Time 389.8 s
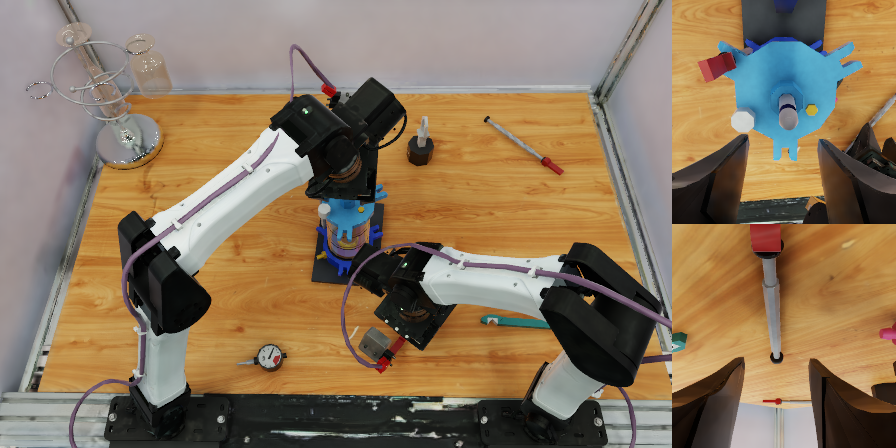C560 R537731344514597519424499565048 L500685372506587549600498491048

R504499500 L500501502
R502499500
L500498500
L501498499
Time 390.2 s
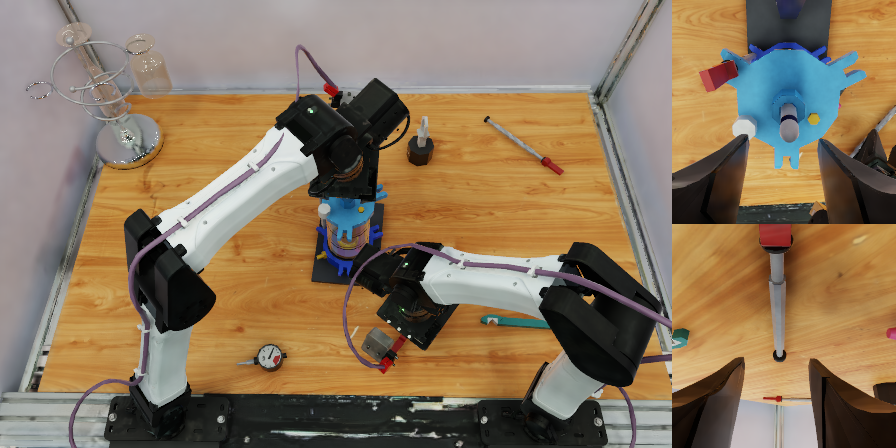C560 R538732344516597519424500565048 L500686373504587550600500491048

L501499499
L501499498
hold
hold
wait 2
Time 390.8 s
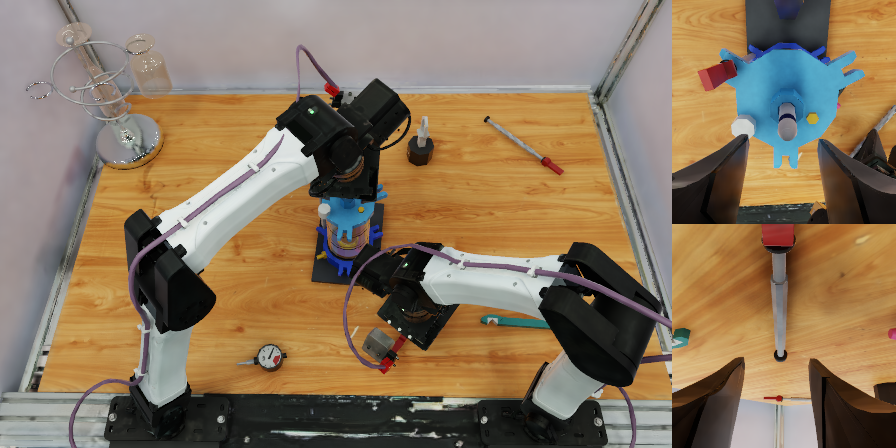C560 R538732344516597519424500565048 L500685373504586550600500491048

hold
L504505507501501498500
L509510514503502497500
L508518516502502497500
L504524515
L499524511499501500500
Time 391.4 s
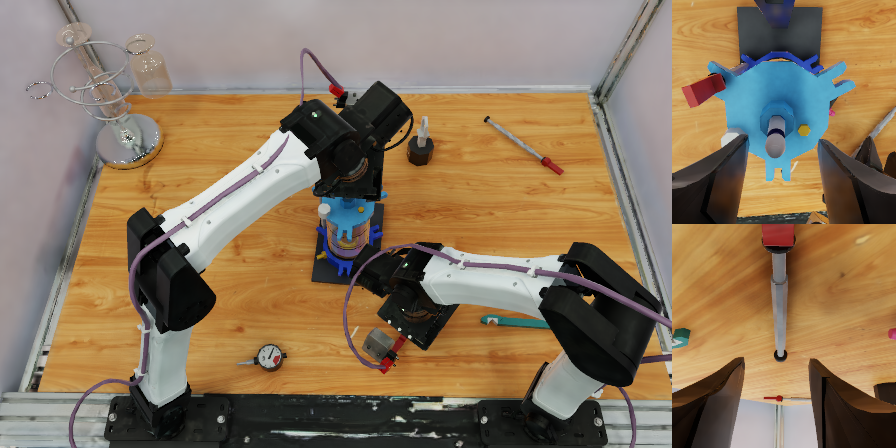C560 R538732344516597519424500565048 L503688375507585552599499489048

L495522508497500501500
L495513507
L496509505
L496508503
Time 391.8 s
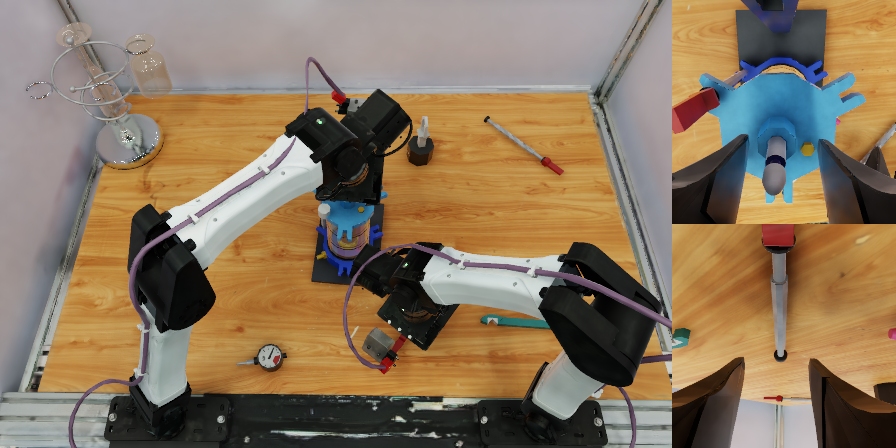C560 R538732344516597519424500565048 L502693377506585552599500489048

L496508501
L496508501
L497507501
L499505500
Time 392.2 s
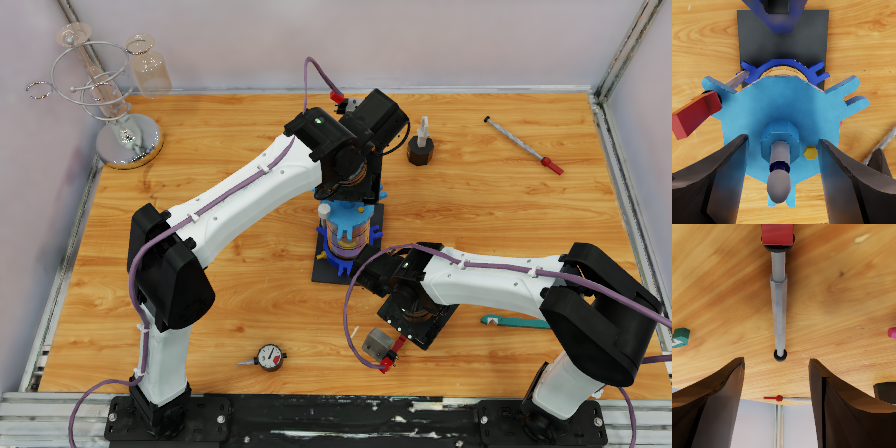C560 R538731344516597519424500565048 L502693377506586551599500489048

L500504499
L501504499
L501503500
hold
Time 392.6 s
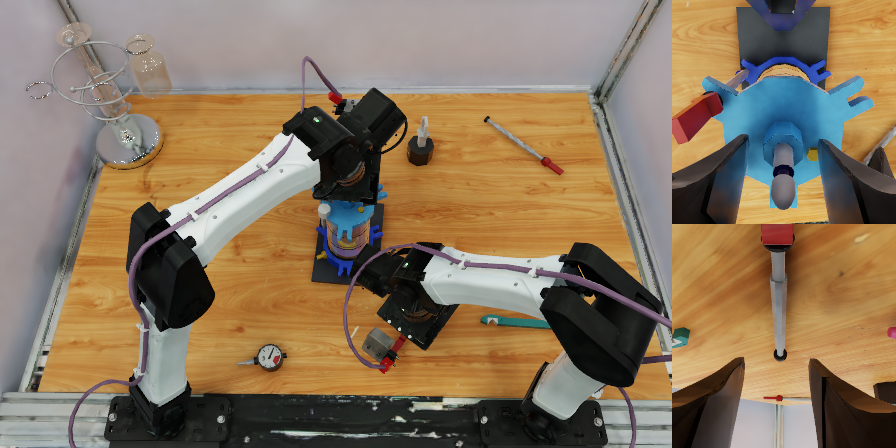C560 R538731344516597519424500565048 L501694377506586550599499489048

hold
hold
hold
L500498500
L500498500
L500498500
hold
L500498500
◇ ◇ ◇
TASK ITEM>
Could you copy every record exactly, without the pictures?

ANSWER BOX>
Time 389.8 s
C560 R537731344514597519424499565048 L500685372506587549600498491048

R504499500 L500501502
R502499500
L500498500
L501498499
Time 390.2 s
C560 R538732344516597519424500565048 L500686373504587550600500491048

L501499499
L501499498
hold
hold
wait 2
Time 390.8 s
C560 R538732344516597519424500565048 L500685373504586550600500491048

hold
L504505507501501498500
L509510514503502497500
L508518516502502497500
L504524515
L499524511499501500500
Time 391.4 s
C560 R538732344516597519424500565048 L503688375507585552599499489048

L495522508497500501500
L495513507
L496509505
L496508503
Time 391.8 s
C560 R538732344516597519424500565048 L502693377506585552599500489048

L496508501
L496508501
L497507501
L499505500
Time 392.2 s
C560 R538731344516597519424500565048 L502693377506586551599500489048

L500504499
L501504499
L501503500
hold
Time 392.6 s
C560 R538731344516597519424500565048 L501694377506586550599499489048

hold
hold
hold
L500498500
L500498500
L500498500
hold
L500498500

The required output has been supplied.